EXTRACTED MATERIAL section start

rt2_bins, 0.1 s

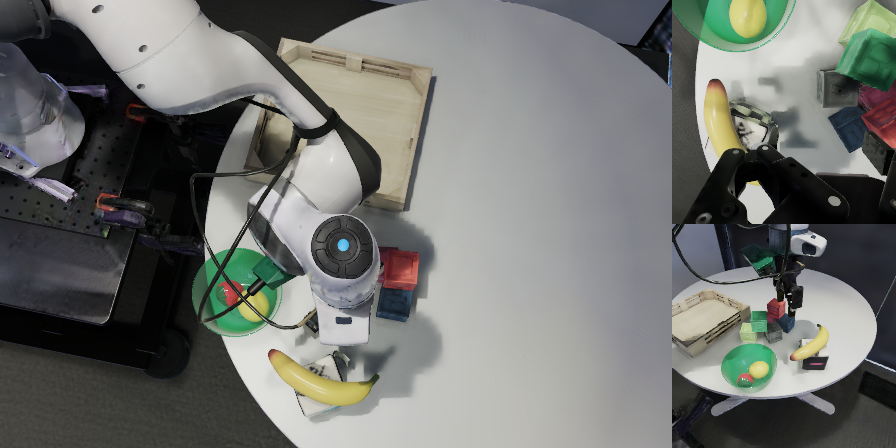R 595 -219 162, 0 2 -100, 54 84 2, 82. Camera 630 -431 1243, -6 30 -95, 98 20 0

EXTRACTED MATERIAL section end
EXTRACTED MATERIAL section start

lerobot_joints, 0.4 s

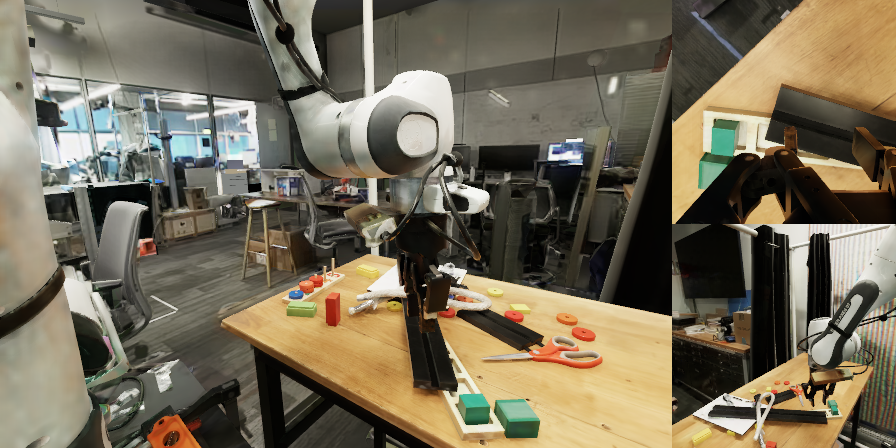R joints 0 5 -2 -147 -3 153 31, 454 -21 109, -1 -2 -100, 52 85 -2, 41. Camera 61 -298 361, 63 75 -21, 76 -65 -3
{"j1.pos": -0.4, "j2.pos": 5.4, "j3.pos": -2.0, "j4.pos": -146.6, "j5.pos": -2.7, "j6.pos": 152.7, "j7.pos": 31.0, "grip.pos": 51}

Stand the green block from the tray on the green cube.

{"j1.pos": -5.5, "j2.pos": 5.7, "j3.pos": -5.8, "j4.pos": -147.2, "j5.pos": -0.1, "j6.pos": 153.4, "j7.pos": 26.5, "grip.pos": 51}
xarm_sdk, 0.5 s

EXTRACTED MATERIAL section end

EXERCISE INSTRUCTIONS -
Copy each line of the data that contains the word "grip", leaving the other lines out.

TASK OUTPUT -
{"j1.pos": -0.4, "j2.pos": 5.4, "j3.pos": -2.0, "j4.pos": -146.6, "j5.pos": -2.7, "j6.pos": 152.7, "j7.pos": 31.0, "grip.pos": 51}
{"j1.pos": -5.5, "j2.pos": 5.7, "j3.pos": -5.8, "j4.pos": -147.2, "j5.pos": -0.1, "j6.pos": 153.4, "j7.pos": 26.5, "grip.pos": 51}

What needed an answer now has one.